1:17 PM EDT on June 27, 2012

This is sorta hard to watch. Above is Toronto Mayor Rob Ford very publicly failing in his goal to lose 50 pounds, and falling off the scale and injuring his ankle to boot.

Ford began the Cut the Waist charity challenge at a formidable 330 pounds. According to Atlantic Cities, he quickly dropped 20 pounds, then suffered a relapse of sorts, as evidenced by this embarrassing video of him going to KFC when he was supposed to be dieting. Ford ended the challenge at a still robust, but improved, 313 pounds.

Now, it's Ford's prerogative to eat fast food, and his physical fitness is no reflection on his fitness to govern. But his frustration over losing weight begs the question of why he's been so vociferously opposed to one of the best ways to get fit: riding a bike.

Ford has been a strident opponent of active transportation in Canada's largest city. He took office declaring, "The war on the car is over," as if it had ever begun, and commenced his war on transit. And Ford, who famously testified "cyclists are a pain in the ass," has, since he took office in 2010, presided over the removal of a handful of bike lanes -- making Toronto something of an anomaly among North American cities.

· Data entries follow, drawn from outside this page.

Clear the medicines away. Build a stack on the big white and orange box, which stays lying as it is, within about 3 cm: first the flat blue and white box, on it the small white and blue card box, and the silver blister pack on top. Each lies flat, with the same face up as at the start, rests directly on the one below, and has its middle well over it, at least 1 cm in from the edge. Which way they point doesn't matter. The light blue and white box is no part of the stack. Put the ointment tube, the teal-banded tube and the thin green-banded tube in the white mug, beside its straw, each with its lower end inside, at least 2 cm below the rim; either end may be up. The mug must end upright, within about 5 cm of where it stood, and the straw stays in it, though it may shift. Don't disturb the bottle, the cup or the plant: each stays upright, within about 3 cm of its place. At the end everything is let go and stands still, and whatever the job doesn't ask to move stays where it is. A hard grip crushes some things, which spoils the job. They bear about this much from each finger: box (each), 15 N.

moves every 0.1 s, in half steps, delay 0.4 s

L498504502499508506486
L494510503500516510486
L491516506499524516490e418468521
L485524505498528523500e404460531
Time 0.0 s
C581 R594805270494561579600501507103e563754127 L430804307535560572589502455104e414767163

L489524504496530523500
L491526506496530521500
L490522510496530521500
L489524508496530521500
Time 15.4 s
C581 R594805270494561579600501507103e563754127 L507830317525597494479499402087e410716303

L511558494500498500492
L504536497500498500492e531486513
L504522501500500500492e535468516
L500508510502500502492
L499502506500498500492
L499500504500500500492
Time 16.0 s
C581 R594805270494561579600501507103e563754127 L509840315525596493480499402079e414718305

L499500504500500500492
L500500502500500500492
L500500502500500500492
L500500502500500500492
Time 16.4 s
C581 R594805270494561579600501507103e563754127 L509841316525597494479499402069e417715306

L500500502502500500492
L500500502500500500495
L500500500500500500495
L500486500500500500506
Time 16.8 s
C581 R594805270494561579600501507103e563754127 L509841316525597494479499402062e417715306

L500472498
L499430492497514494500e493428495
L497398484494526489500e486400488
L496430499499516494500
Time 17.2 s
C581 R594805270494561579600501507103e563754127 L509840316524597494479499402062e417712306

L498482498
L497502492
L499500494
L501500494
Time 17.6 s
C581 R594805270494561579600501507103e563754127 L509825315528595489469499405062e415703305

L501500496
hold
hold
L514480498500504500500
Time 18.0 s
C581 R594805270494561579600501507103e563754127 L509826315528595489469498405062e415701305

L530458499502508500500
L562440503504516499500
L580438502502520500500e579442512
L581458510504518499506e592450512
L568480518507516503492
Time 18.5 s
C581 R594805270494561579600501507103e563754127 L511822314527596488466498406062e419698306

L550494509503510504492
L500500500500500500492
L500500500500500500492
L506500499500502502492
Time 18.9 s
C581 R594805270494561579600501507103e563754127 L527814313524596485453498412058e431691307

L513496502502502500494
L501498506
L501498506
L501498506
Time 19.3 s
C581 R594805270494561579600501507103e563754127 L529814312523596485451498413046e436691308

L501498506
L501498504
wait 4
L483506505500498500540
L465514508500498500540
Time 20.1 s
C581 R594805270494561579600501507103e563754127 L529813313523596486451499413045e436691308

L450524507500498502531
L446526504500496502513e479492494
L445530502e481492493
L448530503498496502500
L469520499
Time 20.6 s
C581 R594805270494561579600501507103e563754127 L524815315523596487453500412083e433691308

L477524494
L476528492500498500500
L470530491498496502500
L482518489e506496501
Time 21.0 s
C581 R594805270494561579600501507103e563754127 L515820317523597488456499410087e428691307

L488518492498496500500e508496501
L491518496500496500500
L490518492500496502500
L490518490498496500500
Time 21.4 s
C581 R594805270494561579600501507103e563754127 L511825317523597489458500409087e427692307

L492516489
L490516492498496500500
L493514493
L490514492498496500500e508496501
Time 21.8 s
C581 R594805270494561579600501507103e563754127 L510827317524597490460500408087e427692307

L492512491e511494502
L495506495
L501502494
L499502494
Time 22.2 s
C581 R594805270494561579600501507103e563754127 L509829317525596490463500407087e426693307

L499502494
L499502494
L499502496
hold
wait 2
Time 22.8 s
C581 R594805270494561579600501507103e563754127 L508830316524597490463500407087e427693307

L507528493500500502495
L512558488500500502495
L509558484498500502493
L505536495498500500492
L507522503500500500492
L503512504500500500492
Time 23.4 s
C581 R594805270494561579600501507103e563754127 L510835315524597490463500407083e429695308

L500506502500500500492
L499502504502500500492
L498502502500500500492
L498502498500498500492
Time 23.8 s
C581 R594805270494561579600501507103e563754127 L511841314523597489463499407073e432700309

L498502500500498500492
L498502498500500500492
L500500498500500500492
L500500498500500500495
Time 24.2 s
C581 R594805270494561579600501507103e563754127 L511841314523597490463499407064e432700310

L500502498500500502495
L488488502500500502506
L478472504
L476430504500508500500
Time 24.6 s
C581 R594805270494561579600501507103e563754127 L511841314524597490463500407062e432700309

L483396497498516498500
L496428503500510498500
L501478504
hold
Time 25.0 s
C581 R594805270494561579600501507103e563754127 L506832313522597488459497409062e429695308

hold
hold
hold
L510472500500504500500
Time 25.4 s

I guess this has been suggested to Ford before, but maybe riding a bike here and there could help him in his own personal struggle with his weight? Cyclists lose an average of 13 pounds their first year commuting to work, according to oft-cited studies. And he's not alone -- a lot of people in Toronto struggle with their weight. So why is he throwing up barriers to healthy choices?